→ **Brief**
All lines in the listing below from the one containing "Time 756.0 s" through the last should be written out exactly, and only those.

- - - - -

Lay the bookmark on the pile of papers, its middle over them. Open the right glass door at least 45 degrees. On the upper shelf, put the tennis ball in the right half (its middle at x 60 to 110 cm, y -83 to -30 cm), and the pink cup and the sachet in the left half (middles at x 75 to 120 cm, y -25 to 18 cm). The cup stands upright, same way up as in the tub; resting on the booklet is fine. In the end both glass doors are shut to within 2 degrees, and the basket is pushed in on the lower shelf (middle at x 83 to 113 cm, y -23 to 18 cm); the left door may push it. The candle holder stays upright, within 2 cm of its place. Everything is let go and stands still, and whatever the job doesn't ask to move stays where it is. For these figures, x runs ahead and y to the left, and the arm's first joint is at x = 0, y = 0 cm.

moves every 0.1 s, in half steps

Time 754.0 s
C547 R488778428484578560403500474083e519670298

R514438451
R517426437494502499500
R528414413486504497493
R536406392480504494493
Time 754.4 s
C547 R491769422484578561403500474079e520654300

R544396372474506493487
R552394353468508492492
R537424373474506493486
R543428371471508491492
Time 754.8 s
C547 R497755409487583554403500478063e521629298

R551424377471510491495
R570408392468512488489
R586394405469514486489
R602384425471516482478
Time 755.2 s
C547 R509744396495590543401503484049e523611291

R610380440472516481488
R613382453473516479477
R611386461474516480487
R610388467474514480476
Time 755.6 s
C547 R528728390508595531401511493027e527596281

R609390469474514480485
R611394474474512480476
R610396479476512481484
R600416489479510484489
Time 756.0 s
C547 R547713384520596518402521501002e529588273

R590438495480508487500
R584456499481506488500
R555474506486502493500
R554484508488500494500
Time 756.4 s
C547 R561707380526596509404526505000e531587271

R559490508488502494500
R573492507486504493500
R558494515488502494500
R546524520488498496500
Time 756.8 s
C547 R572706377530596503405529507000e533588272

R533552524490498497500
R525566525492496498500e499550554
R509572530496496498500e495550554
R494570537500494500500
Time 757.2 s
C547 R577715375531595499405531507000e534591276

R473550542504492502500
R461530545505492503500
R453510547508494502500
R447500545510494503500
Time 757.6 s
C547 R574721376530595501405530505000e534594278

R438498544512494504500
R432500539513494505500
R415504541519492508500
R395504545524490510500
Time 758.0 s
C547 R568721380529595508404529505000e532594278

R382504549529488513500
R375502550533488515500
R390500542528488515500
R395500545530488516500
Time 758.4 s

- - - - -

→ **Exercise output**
Time 756.0 s
C547 R547713384520596518402521501002e529588273

R590438495480508487500
R584456499481506488500
R555474506486502493500
R554484508488500494500
Time 756.4 s
C547 R561707380526596509404526505000e531587271

R559490508488502494500
R573492507486504493500
R558494515488502494500
R546524520488498496500
Time 756.8 s
C547 R572706377530596503405529507000e533588272

R533552524490498497500
R525566525492496498500e499550554
R509572530496496498500e495550554
R494570537500494500500
Time 757.2 s
C547 R577715375531595499405531507000e534591276

R473550542504492502500
R461530545505492503500
R453510547508494502500
R447500545510494503500
Time 757.6 s
C547 R574721376530595501405530505000e534594278

R438498544512494504500
R432500539513494505500
R415504541519492508500
R395504545524490510500
Time 758.0 s
C547 R568721380529595508404529505000e532594278

R382504549529488513500
R375502550533488515500
R390500542528488515500
R395500545530488516500
Time 758.4 s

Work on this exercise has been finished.